As this document describes a security protocol, many aspects of security interest are described in the relevant sections. This section points out issues which may not be obvious in other sections.

Cache Validation: In order for a collection of caches as described in Section 11 to guarantee a consistent view, they need to be given consistent trust anchors to use in their internal validation process. Distribution of a consistent trust anchor is assumed to be out of band.

Cache Peer Identification: The router initiates a transport connection to a cache, which it identifies by either IP address or fully qualified domain name. Be aware that a DNS or address spoofing attack could make the correct cache unreachable. No session would be established, as the authorization keys would not match.

Transport Security: The RPKI relies on object, not server or transport, trust. That is, the IANA root trust anchor is distributed to all caches through some out-of-band means and can then be used by each cache to validate certificates and ROAs all the way down the tree. The inter-cache relationships are based on this object security model; hence, the inter-cache transport can be lightly protected.

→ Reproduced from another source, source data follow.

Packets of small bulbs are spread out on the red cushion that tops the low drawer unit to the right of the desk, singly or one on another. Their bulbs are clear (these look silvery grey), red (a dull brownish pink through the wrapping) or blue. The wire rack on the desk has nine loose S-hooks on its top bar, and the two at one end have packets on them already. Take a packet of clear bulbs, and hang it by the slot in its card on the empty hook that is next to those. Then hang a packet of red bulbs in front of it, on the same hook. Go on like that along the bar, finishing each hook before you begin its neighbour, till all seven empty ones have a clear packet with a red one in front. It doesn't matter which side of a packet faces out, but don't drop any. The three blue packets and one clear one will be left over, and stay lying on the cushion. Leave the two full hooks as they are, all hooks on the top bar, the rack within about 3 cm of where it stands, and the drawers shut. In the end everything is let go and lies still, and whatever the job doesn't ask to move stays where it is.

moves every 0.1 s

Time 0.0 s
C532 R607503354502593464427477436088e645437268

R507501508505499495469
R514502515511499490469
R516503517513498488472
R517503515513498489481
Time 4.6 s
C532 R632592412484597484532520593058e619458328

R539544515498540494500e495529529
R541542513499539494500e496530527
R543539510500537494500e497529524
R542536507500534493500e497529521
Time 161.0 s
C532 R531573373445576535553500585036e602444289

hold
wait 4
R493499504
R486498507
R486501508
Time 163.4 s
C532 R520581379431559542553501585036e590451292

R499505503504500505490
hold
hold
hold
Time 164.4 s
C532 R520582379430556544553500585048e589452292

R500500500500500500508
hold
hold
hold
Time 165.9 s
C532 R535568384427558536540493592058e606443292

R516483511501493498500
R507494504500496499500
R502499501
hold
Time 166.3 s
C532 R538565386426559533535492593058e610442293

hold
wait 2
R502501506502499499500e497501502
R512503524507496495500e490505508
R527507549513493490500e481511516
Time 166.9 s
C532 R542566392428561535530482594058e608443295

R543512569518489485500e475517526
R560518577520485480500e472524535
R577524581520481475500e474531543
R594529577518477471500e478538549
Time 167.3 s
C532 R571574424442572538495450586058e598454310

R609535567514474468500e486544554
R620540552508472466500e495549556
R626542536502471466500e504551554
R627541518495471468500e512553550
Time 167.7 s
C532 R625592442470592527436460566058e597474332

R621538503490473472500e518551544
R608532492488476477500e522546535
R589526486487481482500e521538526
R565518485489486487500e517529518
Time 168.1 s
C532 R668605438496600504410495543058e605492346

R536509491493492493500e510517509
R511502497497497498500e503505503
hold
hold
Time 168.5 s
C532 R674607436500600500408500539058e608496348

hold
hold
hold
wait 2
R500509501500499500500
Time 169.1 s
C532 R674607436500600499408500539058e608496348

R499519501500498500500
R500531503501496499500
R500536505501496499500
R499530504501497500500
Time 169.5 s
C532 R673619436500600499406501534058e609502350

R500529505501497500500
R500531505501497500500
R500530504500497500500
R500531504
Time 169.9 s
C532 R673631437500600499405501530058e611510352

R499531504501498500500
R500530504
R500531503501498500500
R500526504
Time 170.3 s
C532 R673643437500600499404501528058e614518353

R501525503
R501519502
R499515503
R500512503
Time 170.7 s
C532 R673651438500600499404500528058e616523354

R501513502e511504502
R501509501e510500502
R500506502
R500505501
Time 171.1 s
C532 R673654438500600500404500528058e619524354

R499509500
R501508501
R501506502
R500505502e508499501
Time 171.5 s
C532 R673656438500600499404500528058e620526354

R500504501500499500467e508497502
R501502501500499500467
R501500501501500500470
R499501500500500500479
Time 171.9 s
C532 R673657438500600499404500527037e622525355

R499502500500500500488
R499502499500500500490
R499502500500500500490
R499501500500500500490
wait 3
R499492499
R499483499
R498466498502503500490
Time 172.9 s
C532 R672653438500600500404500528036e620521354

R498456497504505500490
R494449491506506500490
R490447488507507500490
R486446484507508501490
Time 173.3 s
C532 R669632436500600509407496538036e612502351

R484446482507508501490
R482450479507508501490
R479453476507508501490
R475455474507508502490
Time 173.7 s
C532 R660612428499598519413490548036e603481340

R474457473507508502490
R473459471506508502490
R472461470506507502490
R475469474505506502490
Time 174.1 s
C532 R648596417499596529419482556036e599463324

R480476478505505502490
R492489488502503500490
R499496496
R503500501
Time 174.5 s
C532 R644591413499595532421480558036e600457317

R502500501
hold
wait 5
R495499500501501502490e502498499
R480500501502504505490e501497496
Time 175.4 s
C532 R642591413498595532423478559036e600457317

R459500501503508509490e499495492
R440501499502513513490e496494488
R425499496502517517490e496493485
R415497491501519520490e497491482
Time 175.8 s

However, this protocol document assumes that the routers cannot do the validation cryptography. Hence, the last link, from cache to router, is secured by server authentication and transport-level security. This is dangerous, as server authentication and transport have very different threat models than object security.

So the strength of the trust relationship and the transport between the router(s) and the cache(s) are critical. You're betting your routing on this.

While we cannot say the cache must be on the same LAN, if only due to the issue of an enterprise wanting to offload the cache task to their upstream ISP(s), locality, trust, and control are very critical issues here. The cache(s) really SHOULD be as close, in the sense of controlled and protected (against DDoS, MITM) transport, to the router(s) as possible. It also SHOULD be topologically close so that a minimum of validated routing data are needed to bootstrap a router's access to a cache.

The identity of the cache server SHOULD be verified and authenticated by the router client, and vice versa, before any data are exchanged.

Transports which cannot provide the necessary authentication and integrity (see Section 9) must rely on network design and operational controls to provide protection against spoofing/corruption attacks. As pointed out in Section 9, TCP-AO is the long-term plan. Protocols which provide integrity and authenticity SHOULD be used, and if they cannot, i.e., TCP is used as the transport, the router and cache MUST be on the same trusted, controlled network.